Update: This is not a problem with Relationships in SQLModel! See the answer below for more explanation!
I am relatively new to SQLModel and SQLAlchemy, however I can't figure out this one.
Basically the problem: Using SQLite as a database I have a configs
table that holds 3 UUID's for different sub-configs (server, user and business) all in their separate tables. I am declaring the models as follows:
class ServerConfigBase(SQLModel):
"""Base Server Configuration."""
address: str
port: int
app_configs: List["Config"] = Relationship(back_populates="server")
class ServerConfig(ServerConfigBase, table=True):
"""Configuration model describing network communication fields"""
id: Optional[UUID] = Field(default=None, primary_key=True)
class BusinessConfigBase(SQLModel):
"""Base Business Configuration."""
...
app_configs: List["Config"] = Relationship(back_populates="business")
class BusinessConfig(BusinessConfigBase, table=True):
"""Configuration model describing Business related fields"""
id: Optional[UUID] = Field(default=None, primary_key=True)
class UserConfigBase(SQLModel):
"""Base User Configuration."""
name: str
app_configs: List["Config"] = Relationship(back_populates="user")
class UserConfig(UserConfigBase, table=True):
"""Configuration model describing user settable fields"""
id: Optional[UUID] = Field(default=None, primary_key=True)
class ConfigBase(SQLModel):
"""Base Configuration."""
server: ServerConfig = Relationship(back_populates="app_configs")
server_conf_id: UUID = Field(foreign_key=ServerConfig.id)
business: BusinessConfig = Relationship(back_populates="app_configs")
business_conf_id: UUID = Field(foreign_key=BusinessConfig.id)
user: UserConfig = Relationship(back_populates="app_configs")
user_conf_id: UUID = Field(foreign_key=UserConfig.id)
random_list_of_string_field: List[Dict] = Field(sa_column=Column(JSON[List[Dict]]))
class Config(ConfigBase, table=True):
"""Table configuration."""
id: Optional[UUID] = Field(default=None, primary_key=True)
active: bool = False
When I check on startup if the active config exists via session.exec(select(Config).where(Config.active == True)).first()
(in case theres a db file already populated) I get the following error:
sqlalchemy.exc.UnboundExecutionError: Could not locate a bind configured on mapper mapped class Config->config, SQL expression or this Session.
Same happens if I were to just select all on the table. Not sure why my model is not mapping correctly. Stack trace:
File "/Users/somaf/repos/api/src/api/controllers/config.py", line 91, in read_configs
return session.exec(select(Config)).all()
File "/Users/somaf/repos/api/.venv/lib/python3.9/site-packages/sqlmodel/orm/session.py", line 60, in exec
results = super().execute(
File "/Users/somaf/repos/api/.venv/lib/python3.9/site-packages/sqlalchemy/orm/session.py", line 1705, in execute
bind = self.get_bind(**bind_arguments)
File "/Users/somaf/repos/api/.venv/lib/python3.9/site-packages/sqlalchemy/orm/session.py", line 2154, in get_bind
raise sa_exc.UnboundExecutionError(
sqlalchemy.exc.UnboundExecutionError: Could not locate a bind configured on mapper mapped class Config->config, SQL expression or this Session.
I didn't forget to create the tables and the session is set up correctly as well. Any help would be much appreciated and sorry if this is a nooby question.
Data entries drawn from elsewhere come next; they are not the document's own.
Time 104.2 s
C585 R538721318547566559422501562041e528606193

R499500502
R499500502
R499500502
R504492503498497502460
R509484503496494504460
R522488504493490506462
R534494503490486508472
As asked here's how the create_engine
function is called:
engine = create_engine(
"sqlite://",
connect_args={"check_same_thread": False},
poolclass=StaticPool
)
SQLModel.metadata.create_all(engine)
These two lines are from the main.py where a lifespan
function will do this and other setup related operations. The create_engine call is going to be different after this bug is squashed to check for existing files and worst case default to an empty in-mem database. And sorry for the late reply!
So, I found the problem and it was to do with the engine
and session
as the comments also suggested. I originally suspected the Relationship
to be the problem because that was the major part of the refactor and not the tidying of imports and control flow. The problem was that we originally imported the engine from a database.py
file. Before the refactor engine
was declared as follows:
with initialize(version_base=None, config_path="../../../config", job_name="robin_app"):
config = compose(config_name="default")
engine = create_database_engine(config)
In the refactor I set it to be initially None
before calling the create_db_and_tables
from the main.py
file where its' value gets updated. The problem was that even though I updated the value, the imported reference is still the older None
value. In debugger it shows:
By making engine
private and using a getter solved the issue. Thanks again for all to have commented and sorry for not giving an update sooner.